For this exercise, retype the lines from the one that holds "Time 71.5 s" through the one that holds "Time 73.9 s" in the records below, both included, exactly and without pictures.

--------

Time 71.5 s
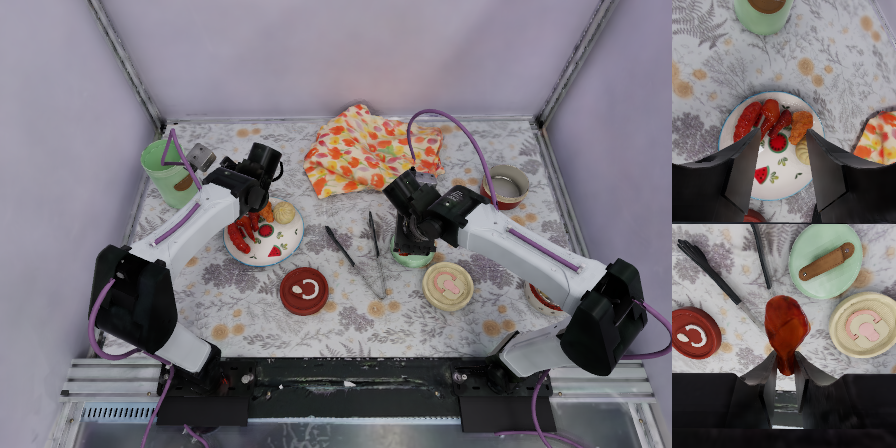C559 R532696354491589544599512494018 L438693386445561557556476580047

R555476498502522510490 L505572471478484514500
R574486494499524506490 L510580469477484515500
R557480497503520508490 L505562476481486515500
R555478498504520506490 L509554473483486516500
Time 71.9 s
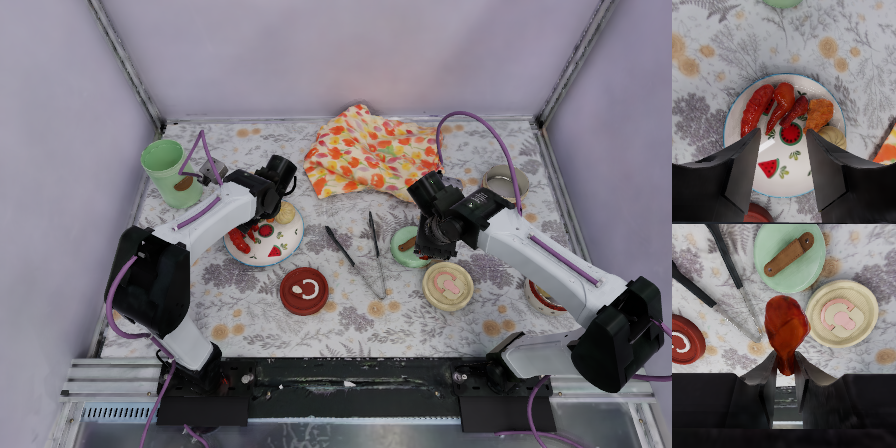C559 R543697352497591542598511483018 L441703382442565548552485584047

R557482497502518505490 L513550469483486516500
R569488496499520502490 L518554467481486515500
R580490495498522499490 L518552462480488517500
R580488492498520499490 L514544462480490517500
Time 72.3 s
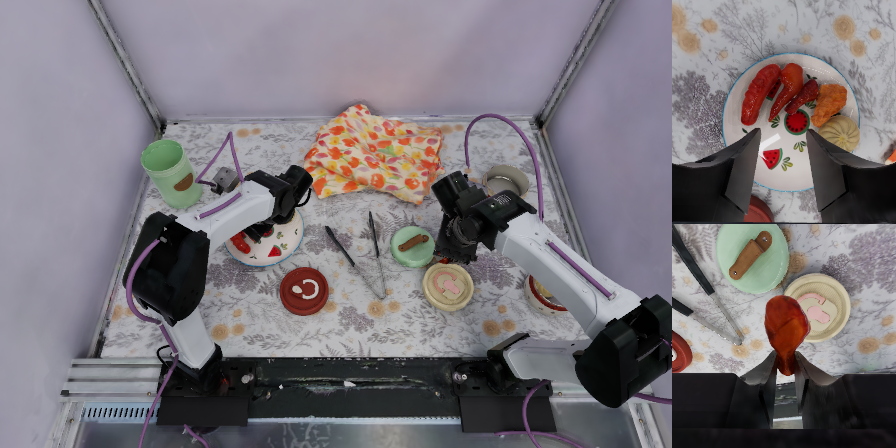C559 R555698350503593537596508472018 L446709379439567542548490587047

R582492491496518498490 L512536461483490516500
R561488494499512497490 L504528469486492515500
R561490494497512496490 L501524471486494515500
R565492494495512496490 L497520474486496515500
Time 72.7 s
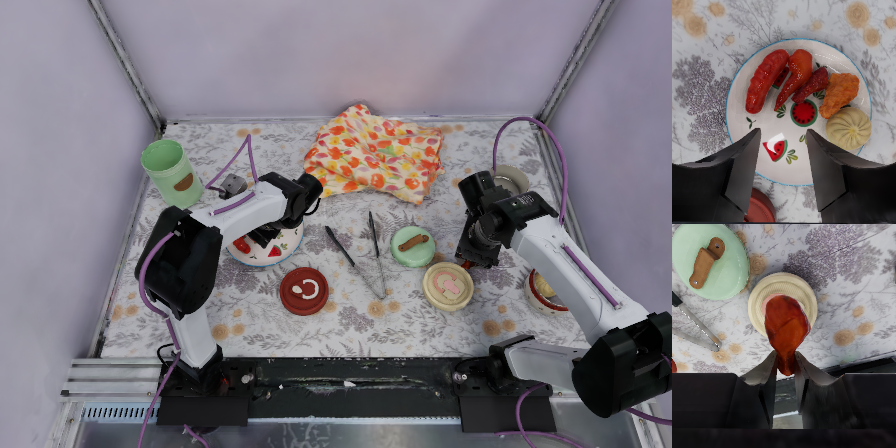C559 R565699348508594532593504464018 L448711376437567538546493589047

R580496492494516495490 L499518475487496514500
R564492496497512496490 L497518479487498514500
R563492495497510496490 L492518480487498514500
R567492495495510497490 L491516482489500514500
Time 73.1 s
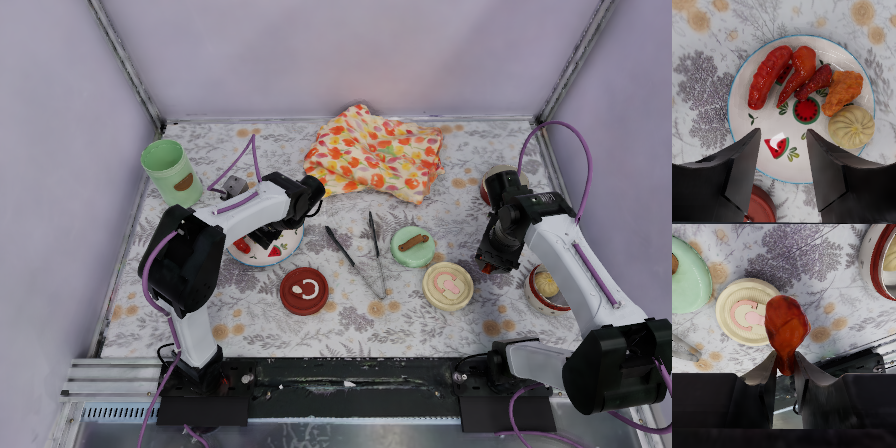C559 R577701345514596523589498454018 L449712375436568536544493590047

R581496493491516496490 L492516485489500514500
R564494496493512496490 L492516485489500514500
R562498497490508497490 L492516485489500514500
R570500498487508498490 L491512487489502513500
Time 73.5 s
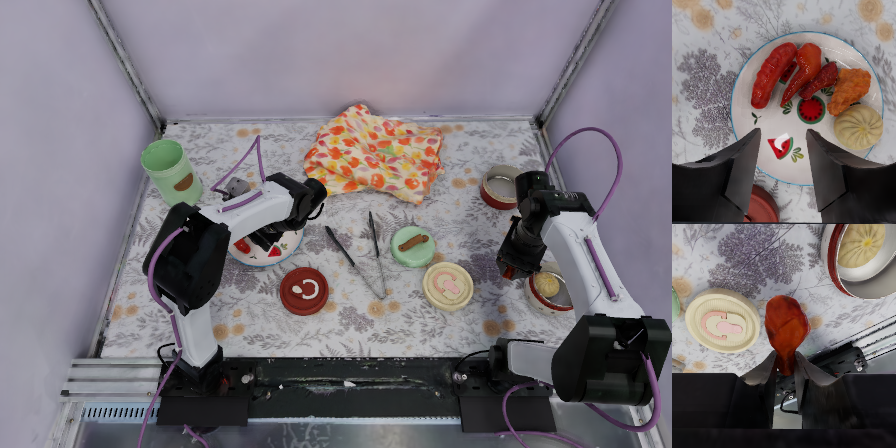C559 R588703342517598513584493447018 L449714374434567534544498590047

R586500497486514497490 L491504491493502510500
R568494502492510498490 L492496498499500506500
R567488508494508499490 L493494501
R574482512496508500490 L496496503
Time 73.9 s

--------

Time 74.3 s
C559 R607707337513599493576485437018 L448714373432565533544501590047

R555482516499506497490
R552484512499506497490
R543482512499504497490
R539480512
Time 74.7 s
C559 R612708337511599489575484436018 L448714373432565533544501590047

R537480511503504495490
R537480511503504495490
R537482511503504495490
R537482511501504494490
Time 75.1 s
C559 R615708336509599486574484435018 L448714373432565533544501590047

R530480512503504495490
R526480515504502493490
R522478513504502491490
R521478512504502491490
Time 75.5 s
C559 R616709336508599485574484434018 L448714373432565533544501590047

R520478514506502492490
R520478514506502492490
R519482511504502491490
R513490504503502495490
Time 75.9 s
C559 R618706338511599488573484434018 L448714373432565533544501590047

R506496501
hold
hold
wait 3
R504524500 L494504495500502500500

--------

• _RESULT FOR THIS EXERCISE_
Time 71.5 s
C559 R532696354491589544599512494018 L438693386445561557556476580047

R555476498502522510490 L505572471478484514500
R574486494499524506490 L510580469477484515500
R557480497503520508490 L505562476481486515500
R555478498504520506490 L509554473483486516500
Time 71.9 s
C559 R543697352497591542598511483018 L441703382442565548552485584047

R557482497502518505490 L513550469483486516500
R569488496499520502490 L518554467481486515500
R580490495498522499490 L518552462480488517500
R580488492498520499490 L514544462480490517500
Time 72.3 s
C559 R555698350503593537596508472018 L446709379439567542548490587047

R582492491496518498490 L512536461483490516500
R561488494499512497490 L504528469486492515500
R561490494497512496490 L501524471486494515500
R565492494495512496490 L497520474486496515500
Time 72.7 s
C559 R565699348508594532593504464018 L448711376437567538546493589047

R580496492494516495490 L499518475487496514500
R564492496497512496490 L497518479487498514500
R563492495497510496490 L492518480487498514500
R567492495495510497490 L491516482489500514500
Time 73.1 s
C559 R577701345514596523589498454018 L449712375436568536544493590047

R581496493491516496490 L492516485489500514500
R564494496493512496490 L492516485489500514500
R562498497490508497490 L492516485489500514500
R570500498487508498490 L491512487489502513500
Time 73.5 s
C559 R588703342517598513584493447018 L449714374434567534544498590047

R586500497486514497490 L491504491493502510500
R568494502492510498490 L492496498499500506500
R567488508494508499490 L493494501
R574482512496508500490 L496496503
Time 73.9 s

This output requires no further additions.